In fact, this whole entire entry was kicked off by me thinking about - and procrastinating on - actually using my Bluesky account and posting anything at all. I did post yesterday, got two likes and feel weird about it since then. Call this post self-therapy for what I did then. Or laugh at me, I don't care. I'm proud I managed to take that step.

I don't know if I will ever be the type of person to Post, but I certainly want to leave some sort of lasting presence (also something that might be a post topic). We'll see if that works out and if I manage to overcome my own mental hurdles and fart out some half-baked thoughts some time in the future... 😊

I said in my first blog post that I don't care if anybody reads this and I just need this as an excuse to sort my thoughts and write them out. I think over the last few days the realization has set in that I would like to actually contribute to the conversations going on out there. The internet and society at-large has deteriorated to the point where more people should speak to one another, share ideas and find common ground. Who am I to hold that position if I don't even try doing that myself?
I guess that's my new year's resolution. I'll probably shell out for a bear upgrade to be discoverable (it's honestly worth it as a kick-back for all the blogs I've read here anyway), try to post on Bluesky and maybe toy around with some other ways of expressing myself.

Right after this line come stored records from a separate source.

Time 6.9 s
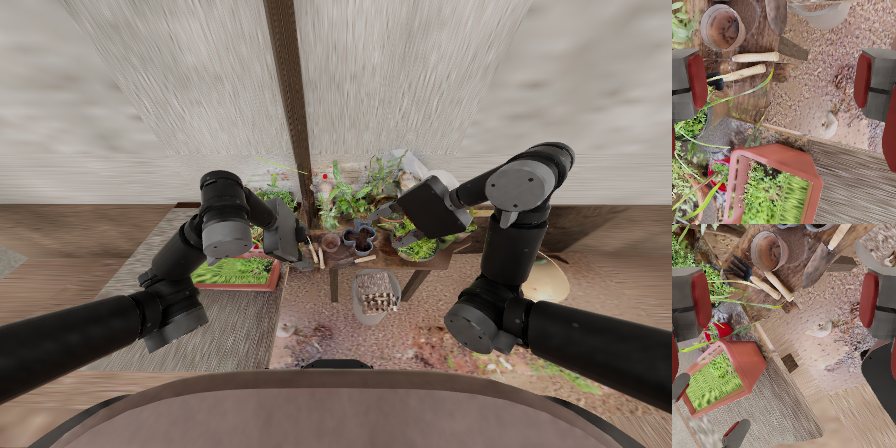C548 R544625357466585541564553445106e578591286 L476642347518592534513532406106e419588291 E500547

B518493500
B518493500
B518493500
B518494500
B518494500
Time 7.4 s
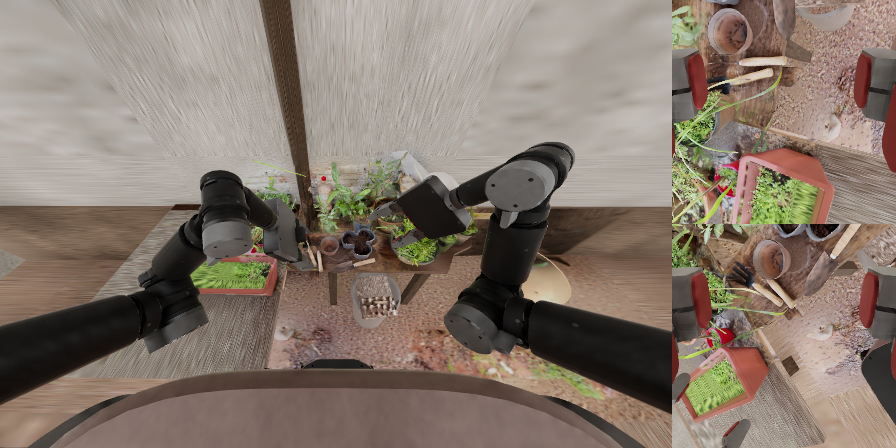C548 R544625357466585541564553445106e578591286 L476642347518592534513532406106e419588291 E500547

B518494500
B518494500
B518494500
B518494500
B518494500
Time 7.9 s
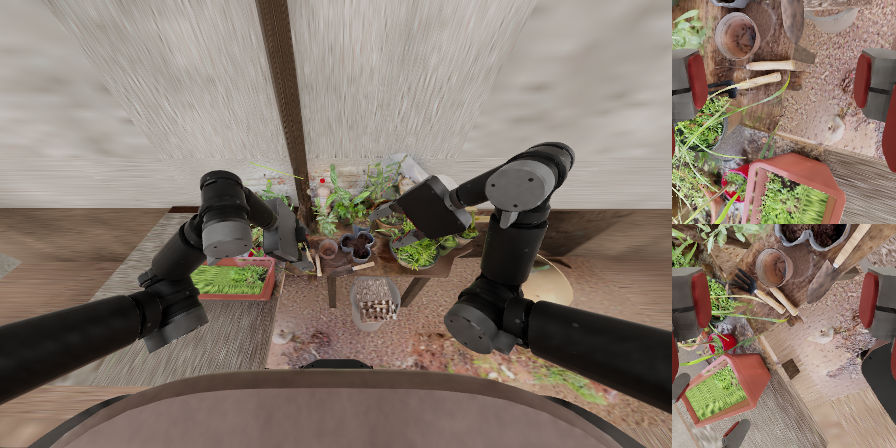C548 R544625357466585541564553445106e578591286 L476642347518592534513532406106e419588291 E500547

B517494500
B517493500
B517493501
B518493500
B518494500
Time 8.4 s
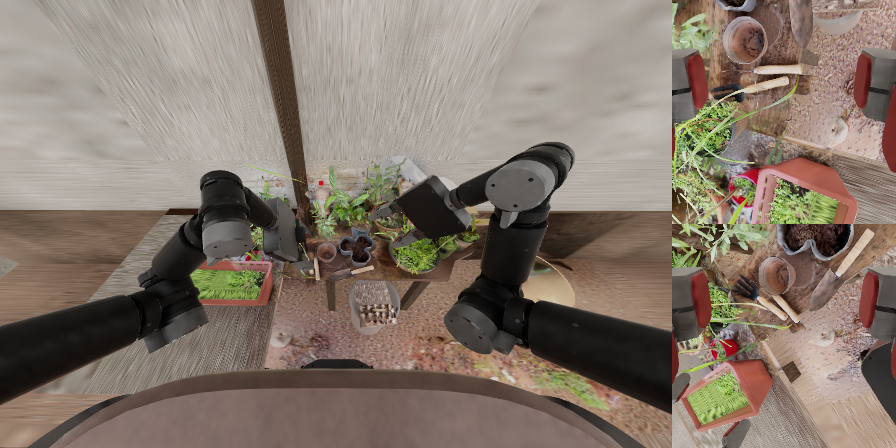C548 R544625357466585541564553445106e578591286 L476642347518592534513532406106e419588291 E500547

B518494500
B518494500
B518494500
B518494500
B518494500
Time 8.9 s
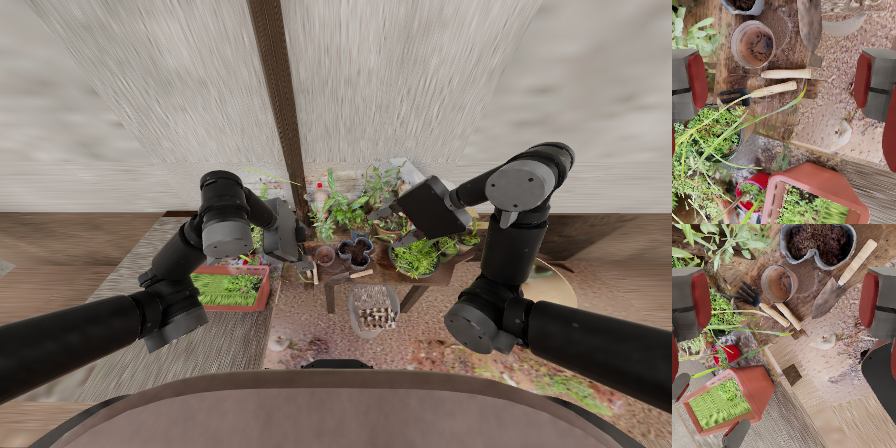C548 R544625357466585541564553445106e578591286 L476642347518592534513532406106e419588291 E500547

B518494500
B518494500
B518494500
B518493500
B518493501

I doubt that I will become a full-fledged Poster - the urge to observe and be self-conscious is just too deeply ingrained in me - but posting every now and then would not be the worst idea.
Talking to people is never a bad idea, especially with the world as it is. I don't want to talk to only the Void anymore. I want someone to listen, to think about what I have to say. And to maybe have a conversation with me where we share our thoughts and understand each other better - that sounds like a dream.